A crystal of table salt, sodium chloride, is a large array of alternating positive and negative ions. The purple spheres represent the Na+ ions, while the green spheres represent the Cl- ions.

Watch a video about The Structure of Ionic Solids: http://www.youtube.com/watch?v=TLPY9Z6z4Mg (1:35) .

The most straightforward way to describe this structure with a chemical formula is to give the lowest whole-number ratio between the two ions. The formulas for ionic compounds are always empirical formulas. In the case of NaCl, there are equal numbers of sodium ions and chloride ions in the salt crystal. In contrast, a crystal of magnesium chloride has twice as many chloride ions as magnesium ions, so it has a formula of MgCl2.

Monatomic Ions

Many ionic compound consist of a positively charged metal cation and a negatively charged nonmetal anion that are combined in whatever ratio will produce a compound that is electrically neutral.
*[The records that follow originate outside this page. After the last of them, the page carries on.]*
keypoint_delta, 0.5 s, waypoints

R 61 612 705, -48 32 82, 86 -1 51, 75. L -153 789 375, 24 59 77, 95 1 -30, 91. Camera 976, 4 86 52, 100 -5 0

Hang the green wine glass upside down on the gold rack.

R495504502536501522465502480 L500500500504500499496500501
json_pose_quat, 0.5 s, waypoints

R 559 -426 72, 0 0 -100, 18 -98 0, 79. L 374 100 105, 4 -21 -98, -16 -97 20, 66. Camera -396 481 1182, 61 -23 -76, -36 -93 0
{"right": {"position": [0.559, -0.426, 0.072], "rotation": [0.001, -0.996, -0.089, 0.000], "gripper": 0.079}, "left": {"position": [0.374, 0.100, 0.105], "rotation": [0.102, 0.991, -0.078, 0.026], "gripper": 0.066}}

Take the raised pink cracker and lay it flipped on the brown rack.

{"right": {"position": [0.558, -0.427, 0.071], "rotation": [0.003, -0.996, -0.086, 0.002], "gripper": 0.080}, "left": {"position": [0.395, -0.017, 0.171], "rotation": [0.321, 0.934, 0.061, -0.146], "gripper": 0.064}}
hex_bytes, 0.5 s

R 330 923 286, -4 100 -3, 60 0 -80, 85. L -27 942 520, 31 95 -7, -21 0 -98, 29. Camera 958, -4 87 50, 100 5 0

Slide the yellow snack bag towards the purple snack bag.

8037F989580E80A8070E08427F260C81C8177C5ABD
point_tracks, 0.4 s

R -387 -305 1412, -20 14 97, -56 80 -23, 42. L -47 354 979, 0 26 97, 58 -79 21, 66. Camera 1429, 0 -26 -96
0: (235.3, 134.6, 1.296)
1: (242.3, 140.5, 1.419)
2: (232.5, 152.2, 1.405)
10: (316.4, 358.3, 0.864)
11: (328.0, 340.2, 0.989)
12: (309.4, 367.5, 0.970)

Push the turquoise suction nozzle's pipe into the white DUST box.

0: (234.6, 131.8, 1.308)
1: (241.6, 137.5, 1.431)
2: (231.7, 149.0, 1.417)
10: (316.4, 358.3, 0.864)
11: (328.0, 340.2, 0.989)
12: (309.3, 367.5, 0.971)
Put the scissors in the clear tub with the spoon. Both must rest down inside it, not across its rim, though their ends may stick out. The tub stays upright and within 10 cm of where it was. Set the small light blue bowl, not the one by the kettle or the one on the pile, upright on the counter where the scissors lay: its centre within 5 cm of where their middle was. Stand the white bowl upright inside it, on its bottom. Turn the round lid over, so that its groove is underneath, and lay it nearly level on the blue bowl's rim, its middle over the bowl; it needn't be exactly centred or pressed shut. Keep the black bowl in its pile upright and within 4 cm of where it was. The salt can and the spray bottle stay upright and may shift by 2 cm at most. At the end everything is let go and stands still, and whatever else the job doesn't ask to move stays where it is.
In other words, the total positive charge is exactly canceled out by the total negative charge. In order to accurately write formulas for ionic compounds, it is necessary to know the charges of the ions involved. We will begin our study with monatomic ions, which are ions that consist of a single atom with either a positive or negative charge.

Cations

Cations are positive ions that are formed when a metal atom loses one or more electrons. For the representative elements, cations are generally formed by removing all of the valence electrons from the atom. Since the numbers of valence electrons for the representative elements are constant within a particular group, all we need is the group number of a given element to know its charge when it becomes a cation. Group 1 elements form ions with a 1+ charge, Group 2 metal ions have a 2+ charge, and the ions of Group 13 elements tend to have a 3+ charge. Heavier p-block metals such as tin and lead are special cases and will be discussed with the transition metal ions. Monatomic cations have the same name as their parent element. For example, Na+ is the sodium ion, while Al3+ is an aluminum ion.

Anions

Monatomic anions are negative ions that are formed when a nonmetal atom gains one or more electrons. Nonmetallic atoms typically gain enough electrons to obtain the same electron configuration as the nearest noble gas. All the elements in Group 17 have seven valence electrons, which are arranged into a outer configuration of ns2np5. To achieve a noble gas configuration (ns2np6), each of these elements needs to gain just one electron, resulting in an anion with a 1− charge. Similarly, Group 16 elements can obtain an ns2np6 valence configuration by forming ions with a 2− charge, and the Group 15 nonmetals will form ions with a 3− charge. Naming anions is slightly different than naming cations. The ending of the element’s name is dropped and replaced with the –ide suffix. For example, F- is the fluoride ion, while O2- is the oxide ion. Table below shows the names and charges for common monatomic ions of the representative elements.

Common Monatomic Ions
1+ 2+ 3+ 3- 2- 1-
lithium, Li+ beryllium, Be2+ aluminum, Al3+ nitride, N3- oxide, O2- fluoride, F-
sodium, Na+ magnesium, Mg2+ gallium, Ga3+ phosphide, P3- sulfide, S2- chloride, Cl-
potassium, K+ calcium, Ca2+ arsenide, As3- selenide, Se2- bromide, Br-
rubidium, Rb+ strontium, Sr2+ telluride, Te2- iodide, I-
cesium, Cs+ barium, Ba2+

Transition Metal Ions

Most transition metals differ from the metals of Groups 1, 2, and 13 in that they are capable of forming more than one type of stable cation. For example, iron sometimes loses two electrons to form the Fe2+ ion, but it is also common for iron to lose three electrons to form the Fe3+ ion. Although they are members of the p block and not the d block, tin and lead also form more than one type of ion. Because the charges of these ions cannot be unambiguously determined by looking at the periodic table, they must have names that also indicate their charge. The Stock system denotes the charge of these ions by using a Roman numeral in parentheses after the name of the ion. For example, the previously mentioned iron ions are named the iron(II) ion and the iron(III) ion. When said out loud, "iron(II) ion" should be read, “iron two ion.” Table below lists the names and formulas of some of the more common transition metal ions.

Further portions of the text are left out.